Programatically create an OpenID Connect id_token with IdentityServer3 - identityserver3

I am adding IdentityServer3 on to an existing website (NopCommerce to be specific). It has it's own registration and authentication system, but we need to also offer OpenID Connect so that a back end application can be integrated. Calls to the back end need to have an id_token for the current user that the back end validates to confirm the identity.
I've found information about how to use an existing membership database to provide the user data for IdentityServer3 to check, however I am bit stuck on how to generate the id_token for each user.

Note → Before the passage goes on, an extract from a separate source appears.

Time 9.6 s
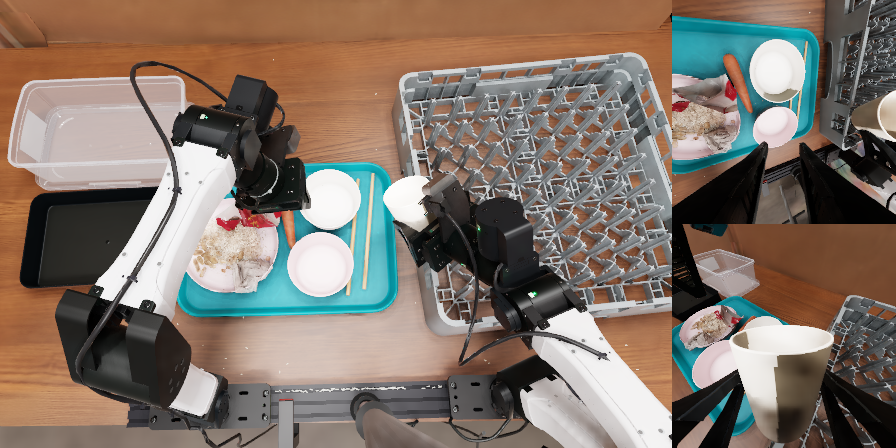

I guess the obvious answer is to replace the website login with IdentityServer, however that raises further issues for the rest of the project. Ideally I'd like the user to log in as normal and then call a method in IdentityServer to generate the id_token.
Is this possible? I've been hunting around, but can't find anything so far. The best I found was an answer to programmatically sign in to identityserver3. I think it's suggesting making a HTTP post to IdentityServer, but it feels kind of hacky.
I also found Implementing OAuth 2.0 and OpenId Connect provider using IdentityServer3 with existing login server and membership provider, but I have to admit it's assuming quite a bit of knowledge I don't have (yet).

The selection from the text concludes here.